The clinical trial was done to nearly 6,700 women from 111 medical centers in nine countries. It "represents what we in medicine call the highest level of evidence," said the American Association for Cancer Research (AACR) president, Dr. Jose Baselga. He is also the chief medical officer of Memorial Hospital at Memorial Sloan-Kettering Cancer Center, in New York City.

The study clearly shows that women can be spared from chemotherapy, Baselga added. Before, doctors have to guess whether a breast cancer patient has to undergo chemotherapy by examining its cells under a microscope, measuring the tumor and using genetic testing to see how the tumor would respond to hormone therapy.

The MamaPrint test analyzes a panel of 70 genes in the tumor to assess its aggressiveness and the chance that it may come back without chemotherapy, said van 't Veer.
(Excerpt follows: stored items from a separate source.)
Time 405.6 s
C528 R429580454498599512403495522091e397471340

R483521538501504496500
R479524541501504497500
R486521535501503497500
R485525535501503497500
"Our test looks under the hood, at the engine of the tumor," she said. "The biology tells more about the tumor than simply examining its size because you're really looking into the tumor."

According to Medscape, the results from this test have been anticipated since 2007 when the trial began. The test is called Microarray for Node-Negative Disease May Avoid Chemotherapy Trial or MINDACT.

MamaPrint costs $53 million (€47 million) and the funding was provided by the European Organisation for Research and Treatment of Cancer (EORTC) Charitable Trust.

"The MINDACT trial results provide level 1A evidence that using MammaPrint could change clinical practice by substantially de-escalating the use of adjuvant chemotherapy and sparing many patients an aggressive treatment they will not benefit from," said principal investigator and head of the Department of Medicine at the Jules Bordet Institute in Brussels, and co-founder and chair of the Breast International Group (BIG), Martine Piccart, MD, PhD.